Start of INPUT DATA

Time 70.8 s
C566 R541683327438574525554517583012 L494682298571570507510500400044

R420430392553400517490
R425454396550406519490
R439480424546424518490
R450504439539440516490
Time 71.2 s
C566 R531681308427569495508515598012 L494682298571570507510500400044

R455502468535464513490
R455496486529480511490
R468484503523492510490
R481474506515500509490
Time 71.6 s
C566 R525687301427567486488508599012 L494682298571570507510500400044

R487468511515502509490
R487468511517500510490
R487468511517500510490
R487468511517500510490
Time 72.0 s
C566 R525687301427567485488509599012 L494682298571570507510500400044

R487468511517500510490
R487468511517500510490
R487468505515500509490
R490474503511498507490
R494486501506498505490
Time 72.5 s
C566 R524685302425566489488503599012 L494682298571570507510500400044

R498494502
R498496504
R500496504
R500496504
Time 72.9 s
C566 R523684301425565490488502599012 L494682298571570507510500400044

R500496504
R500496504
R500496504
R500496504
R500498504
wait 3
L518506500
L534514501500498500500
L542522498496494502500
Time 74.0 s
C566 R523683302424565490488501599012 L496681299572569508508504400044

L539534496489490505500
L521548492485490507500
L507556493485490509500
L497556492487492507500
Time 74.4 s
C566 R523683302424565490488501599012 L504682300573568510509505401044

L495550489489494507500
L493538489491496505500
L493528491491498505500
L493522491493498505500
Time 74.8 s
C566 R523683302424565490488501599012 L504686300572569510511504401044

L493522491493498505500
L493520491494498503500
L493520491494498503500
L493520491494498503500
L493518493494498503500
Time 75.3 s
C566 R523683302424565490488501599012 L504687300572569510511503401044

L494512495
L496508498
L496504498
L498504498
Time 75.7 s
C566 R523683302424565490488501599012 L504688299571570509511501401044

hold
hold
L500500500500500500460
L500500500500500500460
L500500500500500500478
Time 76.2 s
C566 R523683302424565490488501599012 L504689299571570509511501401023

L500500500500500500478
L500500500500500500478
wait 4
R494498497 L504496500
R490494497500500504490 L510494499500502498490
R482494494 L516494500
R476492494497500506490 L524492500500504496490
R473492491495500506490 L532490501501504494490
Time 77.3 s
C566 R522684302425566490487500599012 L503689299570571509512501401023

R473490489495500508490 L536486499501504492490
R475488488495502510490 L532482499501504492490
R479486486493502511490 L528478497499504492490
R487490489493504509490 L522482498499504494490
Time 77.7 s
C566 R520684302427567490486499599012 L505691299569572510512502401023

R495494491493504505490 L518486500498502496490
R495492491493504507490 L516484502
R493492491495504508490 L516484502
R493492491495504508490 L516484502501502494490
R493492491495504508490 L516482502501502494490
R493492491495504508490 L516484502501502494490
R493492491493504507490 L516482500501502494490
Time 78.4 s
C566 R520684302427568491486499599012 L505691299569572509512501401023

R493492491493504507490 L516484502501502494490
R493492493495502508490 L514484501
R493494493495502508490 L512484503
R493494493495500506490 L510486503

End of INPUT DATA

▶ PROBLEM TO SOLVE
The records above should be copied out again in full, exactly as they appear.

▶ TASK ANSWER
Time 70.8 s
C566 R541683327438574525554517583012 L494682298571570507510500400044

R420430392553400517490
R425454396550406519490
R439480424546424518490
R450504439539440516490
Time 71.2 s
C566 R531681308427569495508515598012 L494682298571570507510500400044

R455502468535464513490
R455496486529480511490
R468484503523492510490
R481474506515500509490
Time 71.6 s
C566 R525687301427567486488508599012 L494682298571570507510500400044

R487468511515502509490
R487468511517500510490
R487468511517500510490
R487468511517500510490
Time 72.0 s
C566 R525687301427567485488509599012 L494682298571570507510500400044

R487468511517500510490
R487468511517500510490
R487468505515500509490
R490474503511498507490
R494486501506498505490
Time 72.5 s
C566 R524685302425566489488503599012 L494682298571570507510500400044

R498494502
R498496504
R500496504
R500496504
Time 72.9 s
C566 R523684301425565490488502599012 L494682298571570507510500400044

R500496504
R500496504
R500496504
R500496504
R500498504
wait 3
L518506500
L534514501500498500500
L542522498496494502500
Time 74.0 s
C566 R523683302424565490488501599012 L496681299572569508508504400044

L539534496489490505500
L521548492485490507500
L507556493485490509500
L497556492487492507500
Time 74.4 s
C566 R523683302424565490488501599012 L504682300573568510509505401044

L495550489489494507500
L493538489491496505500
L493528491491498505500
L493522491493498505500
Time 74.8 s
C566 R523683302424565490488501599012 L504686300572569510511504401044

L493522491493498505500
L493520491494498503500
L493520491494498503500
L493520491494498503500
L493518493494498503500
Time 75.3 s
C566 R523683302424565490488501599012 L504687300572569510511503401044

L494512495
L496508498
L496504498
L498504498
Time 75.7 s
C566 R523683302424565490488501599012 L504688299571570509511501401044

hold
hold
L500500500500500500460
L500500500500500500460
L500500500500500500478
Time 76.2 s
C566 R523683302424565490488501599012 L504689299571570509511501401023

L500500500500500500478
L500500500500500500478
wait 4
R494498497 L504496500
R490494497500500504490 L510494499500502498490
R482494494 L516494500
R476492494497500506490 L524492500500504496490
R473492491495500506490 L532490501501504494490
Time 77.3 s
C566 R522684302425566490487500599012 L503689299570571509512501401023

R473490489495500508490 L536486499501504492490
R475488488495502510490 L532482499501504492490
R479486486493502511490 L528478497499504492490
R487490489493504509490 L522482498499504494490
Time 77.7 s
C566 R520684302427567490486499599012 L505691299569572510512502401023

R495494491493504505490 L518486500498502496490
R495492491493504507490 L516484502
R493492491495504508490 L516484502
R493492491495504508490 L516484502501502494490
R493492491495504508490 L516482502501502494490
R493492491495504508490 L516484502501502494490
R493492491493504507490 L516482500501502494490
Time 78.4 s
C566 R520684302427568491486499599012 L505691299569572509512501401023

R493492491493504507490 L516484502501502494490
R493492493495502508490 L514484501
R493494493495502508490 L512484503
R493494493495500506490 L510486503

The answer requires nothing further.